Tags

, , ,

So, as I’ve mentioned, I’ve not been well lately (but am doing better now!). I was on the slim side before, but now I’ve dropped two dress sizes and am skinnier than some models. Responses have broadly fallen into two camps. There are those who look at my face and are alarmed. (It’s a bit disconcerting – I don’t look that bad, do I?!) Then there are those who look at my body and are envious.

Dear fellow people, I feel like crap, and most of my clothes don’t fit. This is not something for which you should pine.

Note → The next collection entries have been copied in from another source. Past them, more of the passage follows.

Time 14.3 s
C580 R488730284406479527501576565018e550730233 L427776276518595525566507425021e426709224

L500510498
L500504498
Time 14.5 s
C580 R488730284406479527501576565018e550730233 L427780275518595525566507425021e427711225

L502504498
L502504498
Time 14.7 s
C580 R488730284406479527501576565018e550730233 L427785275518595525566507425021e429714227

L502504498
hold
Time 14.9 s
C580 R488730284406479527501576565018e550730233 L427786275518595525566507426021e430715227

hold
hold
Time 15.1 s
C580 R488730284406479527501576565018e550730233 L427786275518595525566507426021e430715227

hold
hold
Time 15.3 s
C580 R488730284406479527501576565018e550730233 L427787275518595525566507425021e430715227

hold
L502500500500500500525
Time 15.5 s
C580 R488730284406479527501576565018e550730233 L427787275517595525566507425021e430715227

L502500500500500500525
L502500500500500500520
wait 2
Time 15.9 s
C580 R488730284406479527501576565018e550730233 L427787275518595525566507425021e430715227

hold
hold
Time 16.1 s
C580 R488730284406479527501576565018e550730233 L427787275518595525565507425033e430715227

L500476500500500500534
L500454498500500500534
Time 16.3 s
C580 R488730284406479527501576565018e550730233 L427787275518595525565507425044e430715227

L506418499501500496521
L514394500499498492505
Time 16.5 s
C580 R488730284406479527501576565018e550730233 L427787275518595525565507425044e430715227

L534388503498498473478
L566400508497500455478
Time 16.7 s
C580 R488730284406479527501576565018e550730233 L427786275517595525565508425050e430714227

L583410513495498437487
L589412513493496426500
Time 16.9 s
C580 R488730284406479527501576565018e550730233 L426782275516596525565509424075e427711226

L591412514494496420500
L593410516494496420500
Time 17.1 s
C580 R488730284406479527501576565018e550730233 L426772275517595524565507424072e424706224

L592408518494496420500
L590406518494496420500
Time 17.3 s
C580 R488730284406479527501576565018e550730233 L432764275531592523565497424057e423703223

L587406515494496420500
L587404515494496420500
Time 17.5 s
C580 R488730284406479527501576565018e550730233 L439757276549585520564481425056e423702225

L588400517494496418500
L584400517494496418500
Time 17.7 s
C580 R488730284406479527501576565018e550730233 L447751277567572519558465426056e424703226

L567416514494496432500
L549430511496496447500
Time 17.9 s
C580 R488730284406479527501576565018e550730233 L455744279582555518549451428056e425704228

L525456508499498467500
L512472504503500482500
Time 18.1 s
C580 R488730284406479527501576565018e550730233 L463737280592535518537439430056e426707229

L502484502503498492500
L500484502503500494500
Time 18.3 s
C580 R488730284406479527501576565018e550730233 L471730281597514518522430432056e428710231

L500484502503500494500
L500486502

I’ve had the experience of telling someone how hard I’m finding this experience, how unpleasant it’s been, only to be met with envy. You’re so lucky. There is something truly terrible about a culture that so values thinness that it robs people of common compassion. Of course, usually the lack of compassion is directed in quite the other direction, involving shaming, bullying, and otherwise dehumanising people seen as too fat. It’s all part of the same cycle of reducing people to their bodies, and reducing what those bodies can mean.

I’ve always been a pretty lucky person in that I’ve loved my body and thought it looked good. I never was in the habit of weighing myself – I don’t own a scale – and I had no great desire to be a drastically different shape. Getting skinnier was not a goal of mine, because I knew that thinner didn’t mean better, and amazing women come in all shapes and sizes. It’s this old and hard won appreciation for all kinds of bodies, and my own specifically, that is rendering me sad and speechless at the responses I’m getting now. Because it’s not really about me, is it? It’s about a projected ideal that we’re taught to crave even to our own destruction.

It’s ultimately a lack of self-love that is rendering people unable to see past a supposedly ideal form to the friend who is struggling. We as a society need to place people above body types, and fellow feeling above harmful goals.